I've written other posts about writing challenges connected to the job search: how writing anxiety can affect the job search and how writing samples add another layer of challenge to the job seeker. But of all the writing-related activities of the job search, the one task most universally hated is the cover letter.  It seems to cause anxiety for many otherwise well-qualified job seekers.  And there's a reason for that: it's not an easy document to write. You have to find a way to appeal to the employer, summarize your key strengths relevant to the position, convey your personality, express your interest, and differentiate yourself from every other candidate- and all in one page.  Oh, that's all?

It's no wonder that many put it off.

Part of the problem seems to be that many people do not view themselves as writers.  Or at least good writers.  They didn't like writing essays in school, and now that they are confronted with a writing assignment that won't result in a grade but rather a job, their anxiety level increases dramatically.  And cover letter writing, like resume writing, is a unique form of writing.  It is essentially a marketing piece or a sales pitch-- not the type of writing even most professional writers do with ease.  It requires a lot of thought.

I've helped thousands of individuals write cover letters, and I find that they struggle with virtually all elements of it: whether it's the opening sentence, targeting it to the position, or finding a way to convey personality without appearing forced. Many people just freeze at the first sentence. Writing blocks and writing anxiety kick in.

So I'm going to spend the next two blog posts on crafting the cover letter.  This post presents 10 guidelines for writing cover letters.  The second post deals with the value of a SWOT analysis to construct your letter. 

So what's the point of a cover letter?  The cover letter, done right, is actually a valuable opportunity for the job seeker to convey information and start a relationship with the employer.  The cover letter is less restrictive than a resume (you can use the word "I", for instance), and it gives you the opportunity to highlight your most important features to an employer.  You can explain aspects of your background that might raise questions  (such as gaps in employment or lack of a specific degree), you can convey personality traits (resumes are notoriously dry and fact-filled), and you can entice the employer to want to meet you. 

As we shift increasingly to social media, email, and other technical approaches to the job search, some experts have questioned whether a cover letter is even needed anymore. While its use or format may be morphing, it's still an important document in the process.  There will always be some employers who say they don't need to see a cover letter-but in general you should assume that you will need to write one.  And, as hard as this may be to digest, consider finding a way to welcome this opportunity to display your talents. 

So... here are 10 basic guidelines for a cover letter.  Violate them at your own risk. 

1. Use proper business letter format.  Make sure you include the date, the name and address of the person/organization you're sending it to, etc.  Use a colon after "Dear Mr. ______:" (commas are for personal correspondence).

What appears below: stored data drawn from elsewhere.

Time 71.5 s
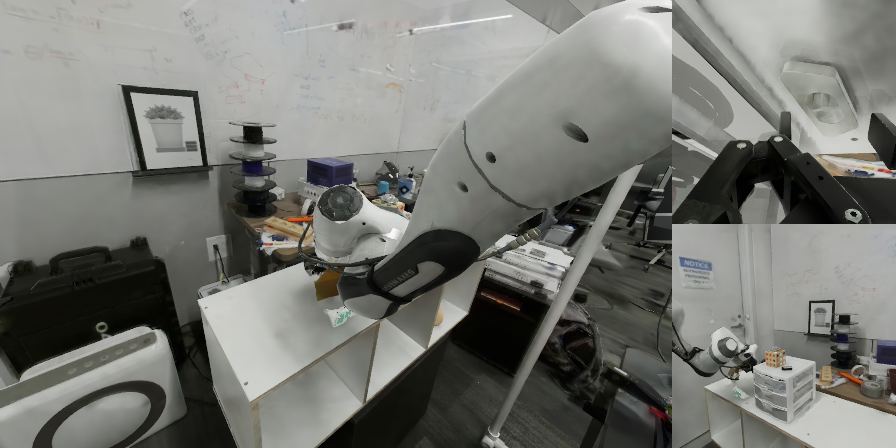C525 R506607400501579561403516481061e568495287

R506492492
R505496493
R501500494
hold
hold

Here is a great site for proper business correspondence style from Purdue's Online Writing Lab. 

2. Keep it to one page unless you have a very clear reason for going beyond that.  I work in higher education: we're used to reading lots of pages, so I personally am not bothered by a two-page cover letter.  I have even written two page cover letters when applying for jobs myself and have only ever heard one complaint. But, I remind you-- I'm in higher education.  In the business world, keep it to one page. And particularly when your cover letter is written as an email to accompany your attached resume, keep it short and simple. (But not just "Here's my attached resume.  I look forward to hearing from you." You don't get off that easy even in an email.  Sorry.)

3. Write unique content.  The cover letter is a chance to tell your story, to demonstrate some personality, display your communication skills, and highlight your strengths.  It is not the place to simply repeat everything that is in your resume. 

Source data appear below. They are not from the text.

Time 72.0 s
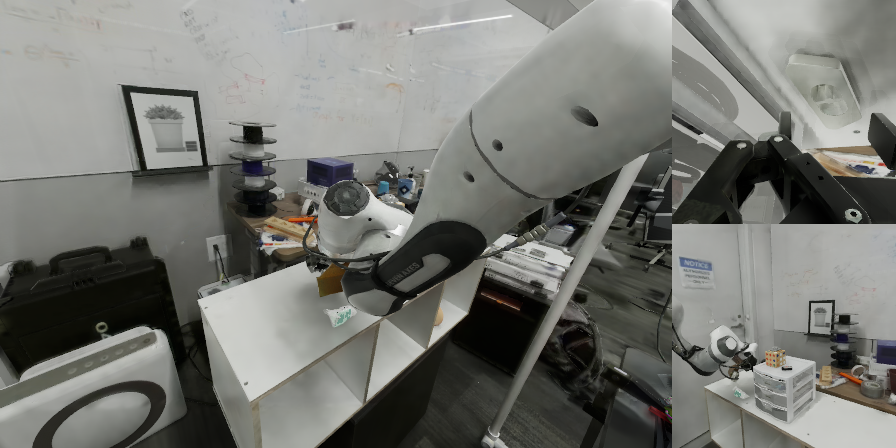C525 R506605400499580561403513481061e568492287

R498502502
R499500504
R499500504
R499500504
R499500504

4. Remember how your English teacher always said to "show, don't tell"?  What she meant was: don't just say "I'm a hard worker" (that's telling); show the reader you're a hard worker, as in "Last summer, while working at a full-time job, I successfully completed 6 hours of graduate coursework in accounting, and developed a prospectus for a new business."  See, now you've shown me you're a hard worker.

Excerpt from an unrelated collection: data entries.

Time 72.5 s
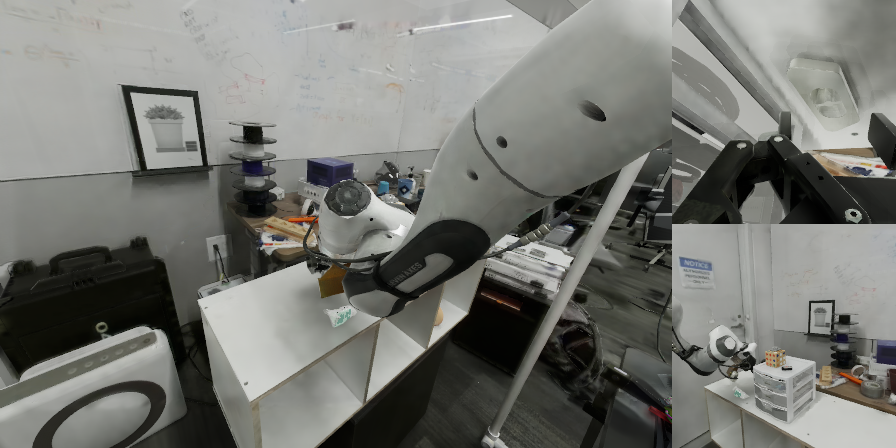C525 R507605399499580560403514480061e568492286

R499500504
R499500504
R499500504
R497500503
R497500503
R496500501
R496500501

5. Establish a relationship with your reader. To whom are you writing? As I like to say to students: if you're writing a report on dogs, it's helpful to know if your reader is a veterinarian or in the 3rd grade. Big difference in how you approach the subject. So, who will be reading your cover letter? Someone in the human resources office? (Likely.) Your future boss? (Also likely.) Someone with no understanding of your field? (Possibly.) For this reason, you need to be careful about using jargon or acronyms from your previous or current employer.

6. Write a targeted letter to each position. The failure to personalize it to the job and/or the employer is by far the most common complaint I hear from employers. Employers resent it when they receive what is obviously a generic cover letter where the candidate hasn't taken the time to personalize it to them (as in, "Dear Sir or Madam:").  Almost as bad is the letter which starts out personally addressed to the employer but quickly digresses into an obviously generic letter.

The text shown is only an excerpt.